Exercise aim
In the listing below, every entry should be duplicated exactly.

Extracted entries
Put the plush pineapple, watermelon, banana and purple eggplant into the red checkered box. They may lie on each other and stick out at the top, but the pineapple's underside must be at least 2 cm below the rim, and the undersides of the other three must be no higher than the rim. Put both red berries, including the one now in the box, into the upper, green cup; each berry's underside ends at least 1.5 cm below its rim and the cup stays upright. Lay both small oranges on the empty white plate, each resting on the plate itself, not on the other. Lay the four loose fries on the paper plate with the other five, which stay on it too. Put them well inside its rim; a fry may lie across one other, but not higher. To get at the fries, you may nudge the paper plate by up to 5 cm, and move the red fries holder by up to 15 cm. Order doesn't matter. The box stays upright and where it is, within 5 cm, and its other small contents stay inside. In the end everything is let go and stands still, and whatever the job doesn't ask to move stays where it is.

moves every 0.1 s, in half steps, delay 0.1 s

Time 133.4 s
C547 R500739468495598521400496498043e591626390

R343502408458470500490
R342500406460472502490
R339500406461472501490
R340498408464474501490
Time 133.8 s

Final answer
Put the plush pineapple, watermelon, banana and purple eggplant into the red checkered box. They may lie on each other and stick out at the top, but the pineapple's underside must be at least 2 cm below the rim, and the undersides of the other three must be no higher than the rim. Put both red berries, including the one now in the box, into the upper, green cup; each berry's underside ends at least 1.5 cm below its rim and the cup stays upright. Lay both small oranges on the empty white plate, each resting on the plate itself, not on the other. Lay the four loose fries on the paper plate with the other five, which stay on it too. Put them well inside its rim; a fry may lie across one other, but not higher. To get at the fries, you may nudge the paper plate by up to 5 cm, and move the red fries holder by up to 15 cm. Order doesn't matter. The box stays upright and where it is, within 5 cm, and its other small contents stay inside. In the end everything is let go and stands still, and whatever the job doesn't ask to move stays where it is.

moves every 0.1 s, in half steps, delay 0.1 s

Time 133.4 s
C547 R500739468495598521400496498043e591626390

R343502408458470500490
R342500406460472502490
R339500406461472501490
R340498408464474501490
Time 133.8 s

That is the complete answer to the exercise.